I stand aside on the narrow path to let a stocky young woman power-walker in a brown sweatshirt and her cocker spaniel overtake me. These days I'm slow. I walk, I stroll, I meander. I no longer stride out and I certainly don't power-walk. In typical British fashion we smile vaguely, slightly embarrassed, and avoid direct eye contact.
Today's goal is the large white stone to the side of the path. Done. Not far now to the gate that leads into the field. Thus is progress is measured. As I turn back, two canoeists can be glimpsed through the trees, their voices surprisingly loud across the water. They don't see me. The river, brown, fast and swollen carries them swiftly on.

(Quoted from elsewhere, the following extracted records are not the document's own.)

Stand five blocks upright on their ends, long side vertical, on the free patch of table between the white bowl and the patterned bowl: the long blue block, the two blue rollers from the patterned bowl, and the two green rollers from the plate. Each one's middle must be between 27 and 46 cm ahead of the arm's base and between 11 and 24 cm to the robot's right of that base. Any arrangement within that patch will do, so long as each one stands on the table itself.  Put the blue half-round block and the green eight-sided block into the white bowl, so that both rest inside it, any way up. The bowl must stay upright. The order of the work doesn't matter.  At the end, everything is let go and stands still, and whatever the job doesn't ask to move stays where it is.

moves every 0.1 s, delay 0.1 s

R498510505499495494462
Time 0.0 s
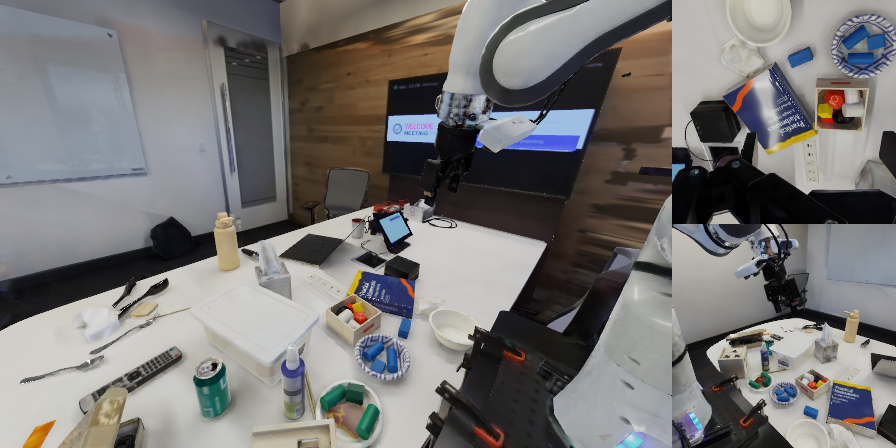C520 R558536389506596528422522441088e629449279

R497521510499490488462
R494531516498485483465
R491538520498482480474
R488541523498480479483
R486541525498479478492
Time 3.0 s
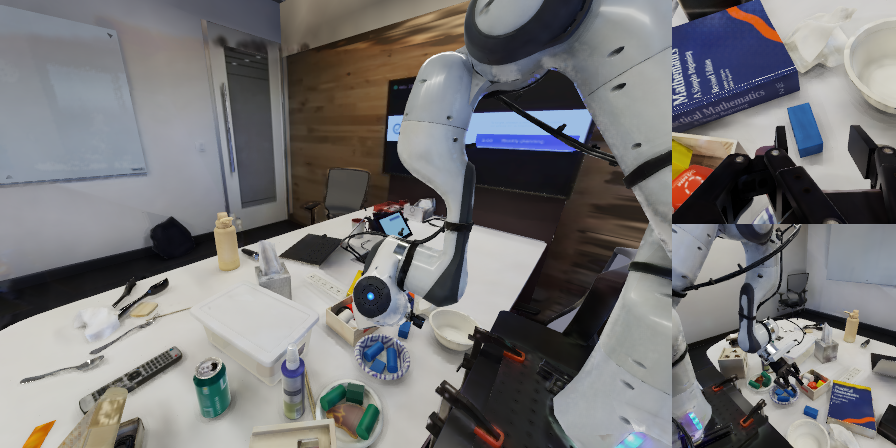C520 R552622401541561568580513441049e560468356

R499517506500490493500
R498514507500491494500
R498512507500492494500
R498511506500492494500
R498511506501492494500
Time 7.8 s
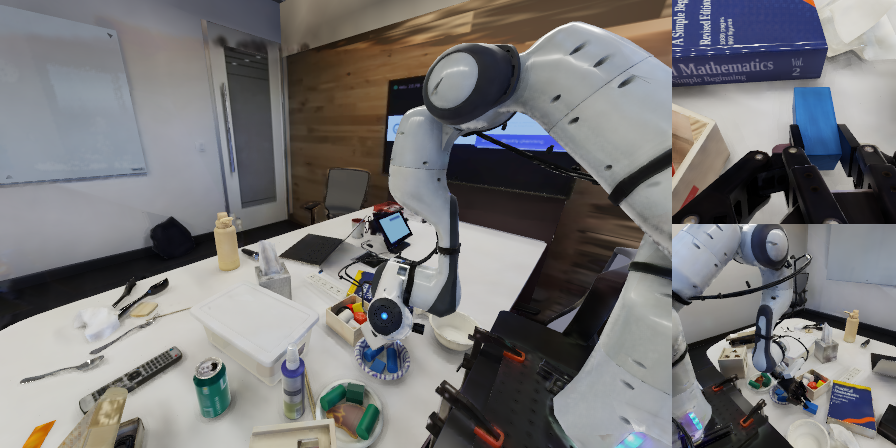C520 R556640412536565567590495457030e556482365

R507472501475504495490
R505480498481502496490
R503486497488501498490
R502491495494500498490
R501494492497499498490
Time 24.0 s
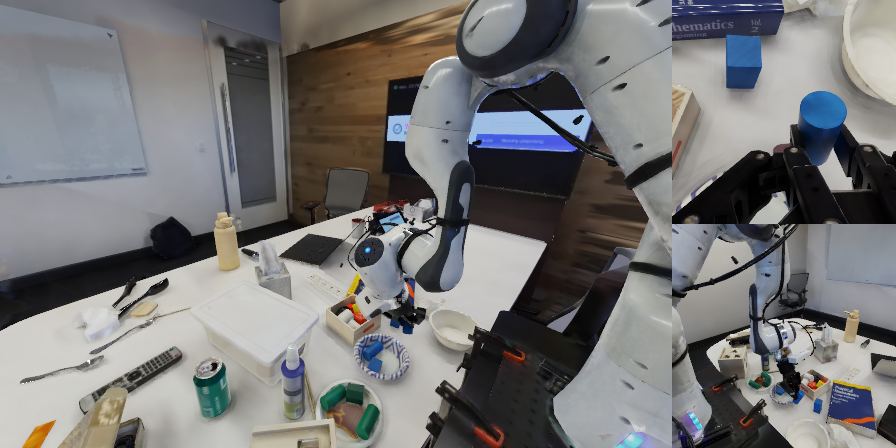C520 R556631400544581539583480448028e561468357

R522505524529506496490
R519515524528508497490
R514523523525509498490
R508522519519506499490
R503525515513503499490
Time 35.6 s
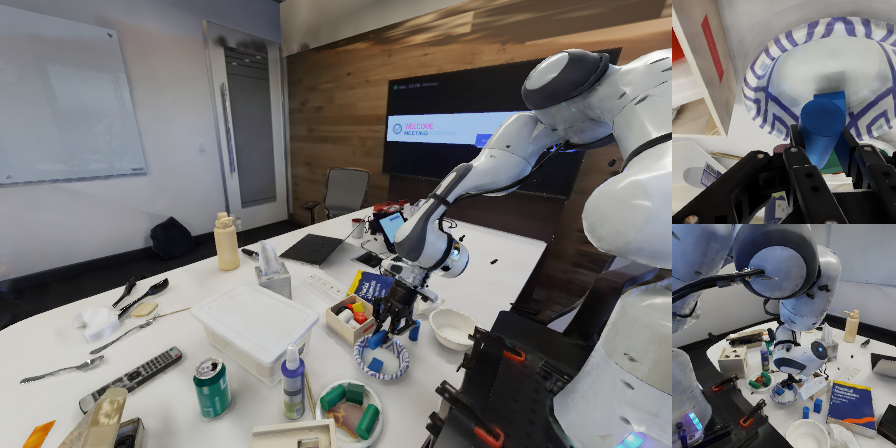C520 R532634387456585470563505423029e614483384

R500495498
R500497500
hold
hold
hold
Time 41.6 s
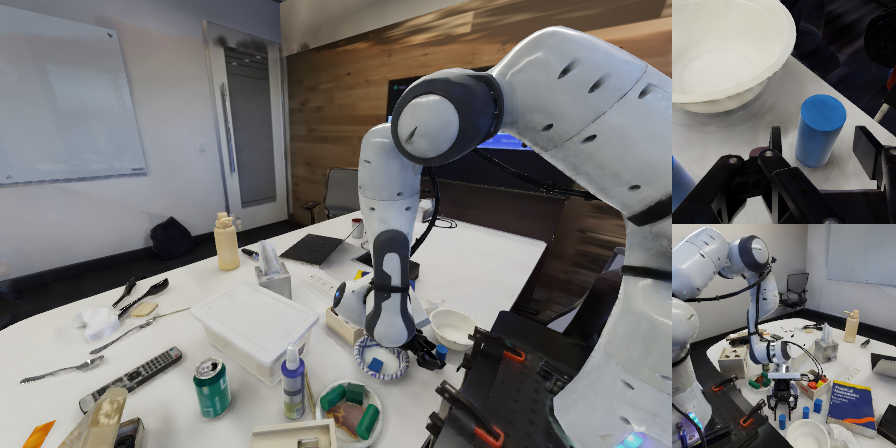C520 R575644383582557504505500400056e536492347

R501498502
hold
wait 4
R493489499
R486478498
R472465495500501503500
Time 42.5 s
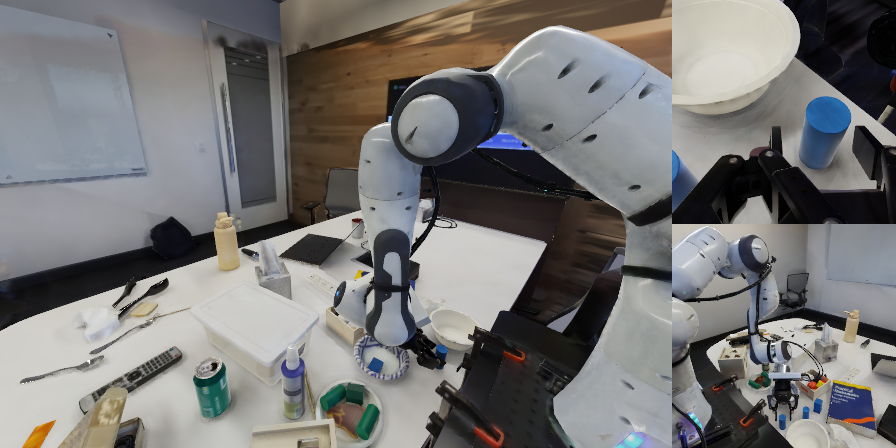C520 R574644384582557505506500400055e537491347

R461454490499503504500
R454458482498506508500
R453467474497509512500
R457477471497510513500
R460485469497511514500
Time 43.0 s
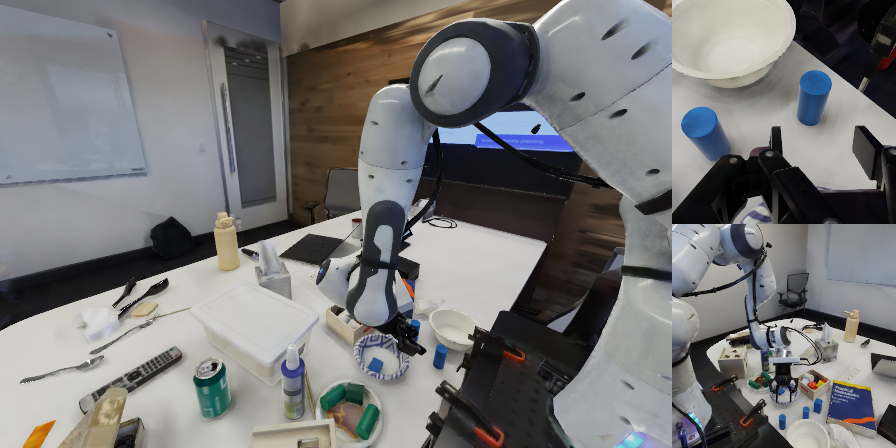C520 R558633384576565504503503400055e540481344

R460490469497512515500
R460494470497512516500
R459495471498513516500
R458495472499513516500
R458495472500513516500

On the way home, foxgloves in my favourite garden.
****
The face pain is turning from a sharp nerve pain into a nasty, throbbing, torn ligament-type ache. Intermittent thankfully. And here I must put in a plug for the Do-It-Yourself-Joint-Pain-Relief.com website. I've been following instructions for jaw, neck and upper back pain. The techniques don't cure the ligament pain of course, that would be unrealistic. But they loosen things up in the surrounding area and sometimes turn the pain volume down and, as importantly, take away some of the feeling of helplessness. Doing something is good therapy in itself. (If this were an astrology blog I would mention that Mars is currently in my 1st House and moving oh so slowly!)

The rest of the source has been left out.